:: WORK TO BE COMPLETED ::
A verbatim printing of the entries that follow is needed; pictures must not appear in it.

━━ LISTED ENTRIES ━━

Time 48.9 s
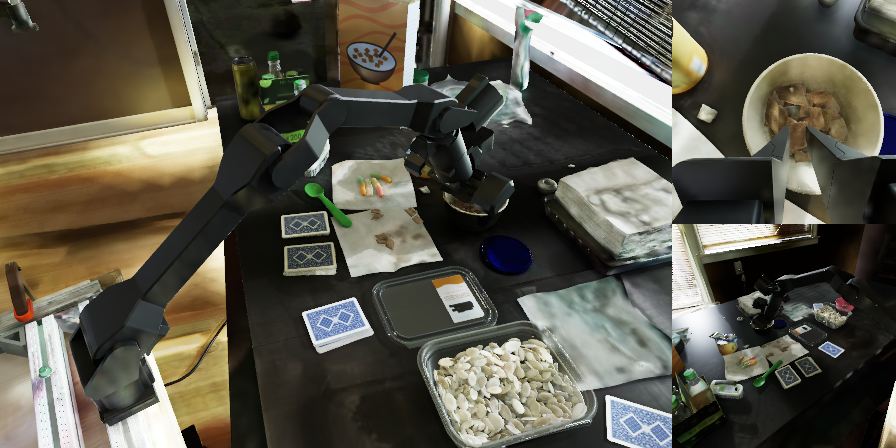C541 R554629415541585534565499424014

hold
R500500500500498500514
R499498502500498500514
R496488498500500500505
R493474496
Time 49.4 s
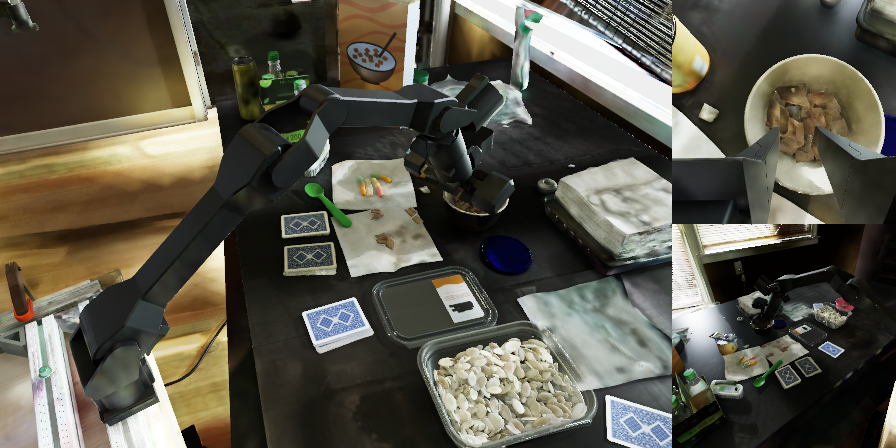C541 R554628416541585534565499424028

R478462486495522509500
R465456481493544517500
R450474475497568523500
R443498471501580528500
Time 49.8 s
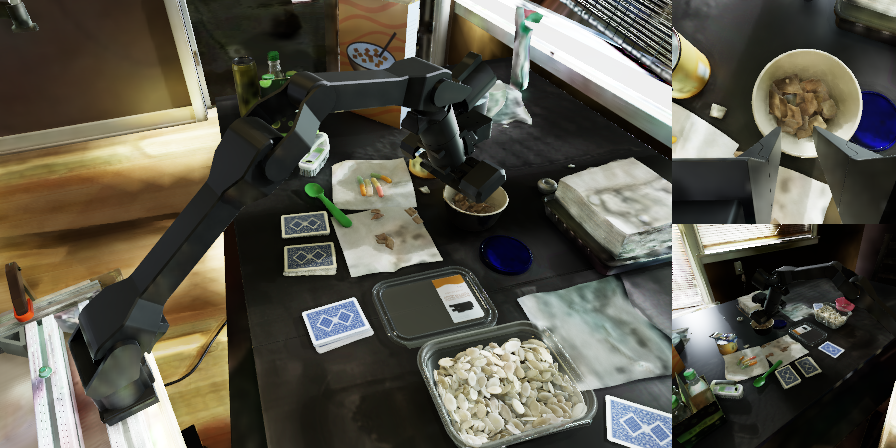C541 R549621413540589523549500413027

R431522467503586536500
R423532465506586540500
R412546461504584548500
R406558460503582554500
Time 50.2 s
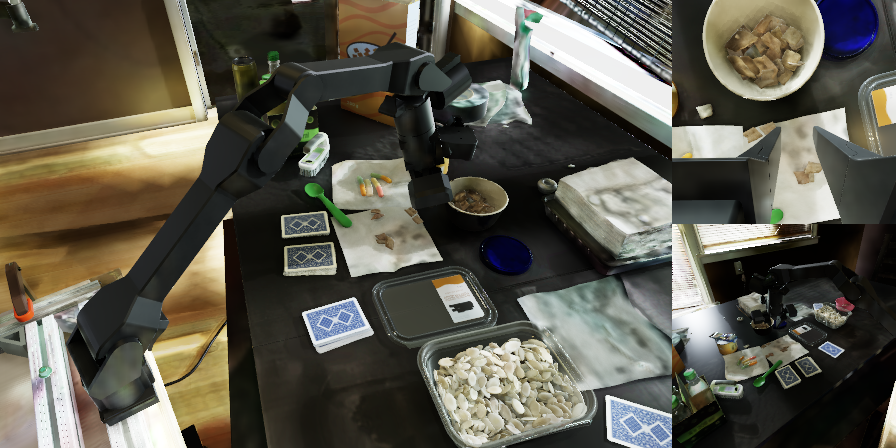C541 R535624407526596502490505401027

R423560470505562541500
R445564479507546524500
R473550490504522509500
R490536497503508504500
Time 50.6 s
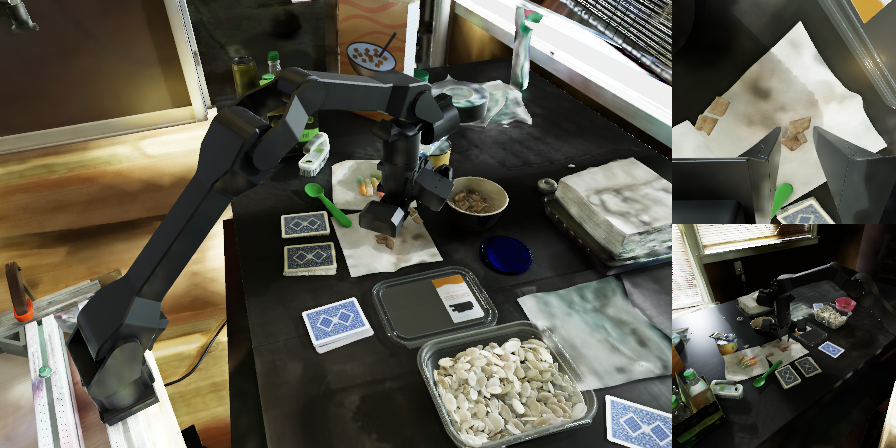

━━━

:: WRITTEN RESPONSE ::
Time 48.9 s
C541 R554629415541585534565499424014

hold
R500500500500498500514
R499498502500498500514
R496488498500500500505
R493474496
Time 49.4 s
C541 R554628416541585534565499424028

R478462486495522509500
R465456481493544517500
R450474475497568523500
R443498471501580528500
Time 49.8 s
C541 R549621413540589523549500413027

R431522467503586536500
R423532465506586540500
R412546461504584548500
R406558460503582554500
Time 50.2 s
C541 R535624407526596502490505401027

R423560470505562541500
R445564479507546524500
R473550490504522509500
R490536497503508504500
Time 50.6 s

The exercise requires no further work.